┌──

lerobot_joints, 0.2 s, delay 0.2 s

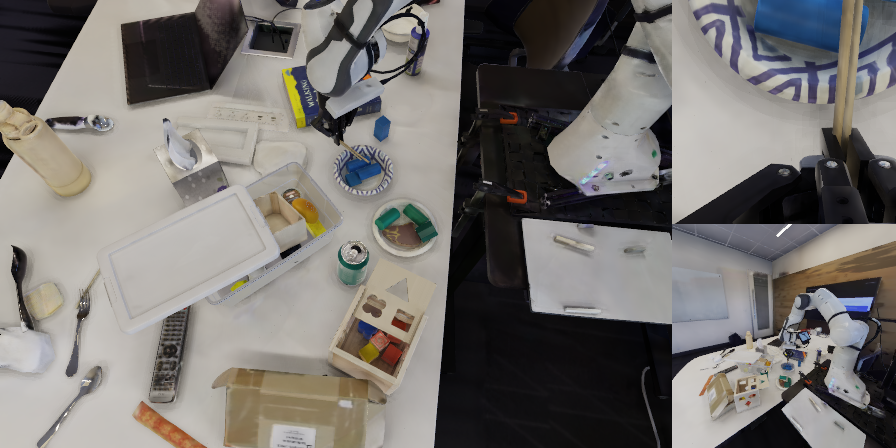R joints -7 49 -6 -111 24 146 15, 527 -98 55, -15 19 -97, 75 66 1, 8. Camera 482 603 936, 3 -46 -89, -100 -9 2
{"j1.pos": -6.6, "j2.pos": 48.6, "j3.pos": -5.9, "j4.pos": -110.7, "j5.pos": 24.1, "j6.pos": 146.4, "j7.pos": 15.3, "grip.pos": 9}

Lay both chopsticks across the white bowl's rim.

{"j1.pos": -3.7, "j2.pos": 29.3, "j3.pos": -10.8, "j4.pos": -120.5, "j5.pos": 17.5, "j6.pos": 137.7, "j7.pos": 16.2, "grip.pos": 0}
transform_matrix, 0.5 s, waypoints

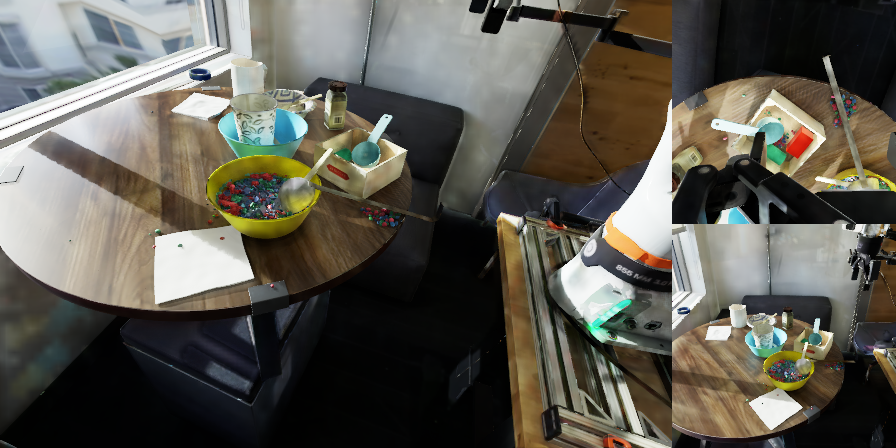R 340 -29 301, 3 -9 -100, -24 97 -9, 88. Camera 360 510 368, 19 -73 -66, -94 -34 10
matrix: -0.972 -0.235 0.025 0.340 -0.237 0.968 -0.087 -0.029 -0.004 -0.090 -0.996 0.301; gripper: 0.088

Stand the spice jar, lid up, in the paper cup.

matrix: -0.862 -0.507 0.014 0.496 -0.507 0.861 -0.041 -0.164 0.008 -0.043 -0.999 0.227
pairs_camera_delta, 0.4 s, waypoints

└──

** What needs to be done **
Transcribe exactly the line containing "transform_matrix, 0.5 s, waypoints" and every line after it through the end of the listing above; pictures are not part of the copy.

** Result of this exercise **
transform_matrix, 0.5 s, waypoints

R 340 -29 301, 3 -9 -100, -24 97 -9, 88. Camera 360 510 368, 19 -73 -66, -94 -34 10
matrix: -0.972 -0.235 0.025 0.340 -0.237 0.968 -0.087 -0.029 -0.004 -0.090 -0.996 0.301; gripper: 0.088

Stand the spice jar, lid up, in the paper cup.

matrix: -0.862 -0.507 0.014 0.496 -0.507 0.861 -0.041 -0.164 0.008 -0.043 -0.999 0.227
pairs_camera_delta, 0.4 s, waypoints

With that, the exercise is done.